DeepSeek has unveiled its latest AI model, Janus-Pro-7B, which it claims outperforms OpenAI’s DALL-E 3 and Stability AI’s Stable Diffusion 3 Medium in text-to-image generation tasks.
This announcement, made in a report titled “Janus-Pro: Unified Multimodal Understanding and Generation with Data and Model Scaling,” highlights the model’s advancements in multimodal understanding and generation capabilities.

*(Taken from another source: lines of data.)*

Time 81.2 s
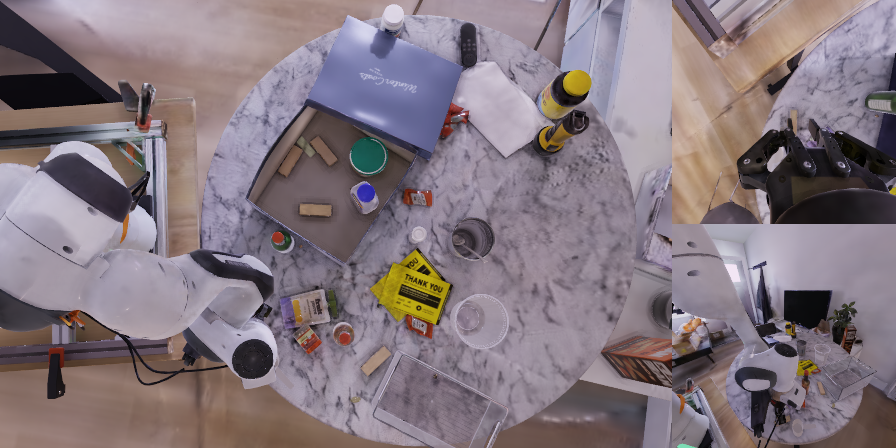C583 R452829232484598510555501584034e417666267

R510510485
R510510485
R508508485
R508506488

Janus-Pro-7B’s performance has been validated across multiple benchmarks, showcasing its capabilities in both multimodal understanding and text-to-image generation.

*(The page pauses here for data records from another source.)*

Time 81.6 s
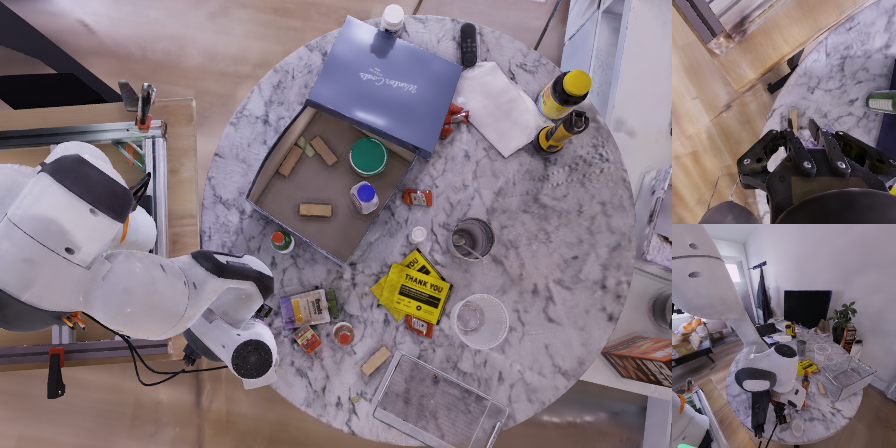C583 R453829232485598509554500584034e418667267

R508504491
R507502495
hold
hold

On the GenEval leaderboard for text-to-image instruction-following tasks, Janus-Pro-7B achieved a score of 0.80, surpassing Janus (0.61), OpenAI’s DALL-E 3 (0.67), and Stable Diffusion 3 Medium (0.74).
“Janus-Pro-7B achieved a score of 79.2 on the multimodal understanding benchmark MMBench and 0.80 on the GenEval leaderboard, outperforming state-of-the-art unified multimodal models, including DALL-E 3 and Stable Diffusion 3 Medium,” DeepSeek stated.
The model scored 79.2 on the multimodal understanding benchmark MMBench, significantly outperforming competitors such as Janus (69.4), TokenFlow (68.9), and MetaMorph (75.2).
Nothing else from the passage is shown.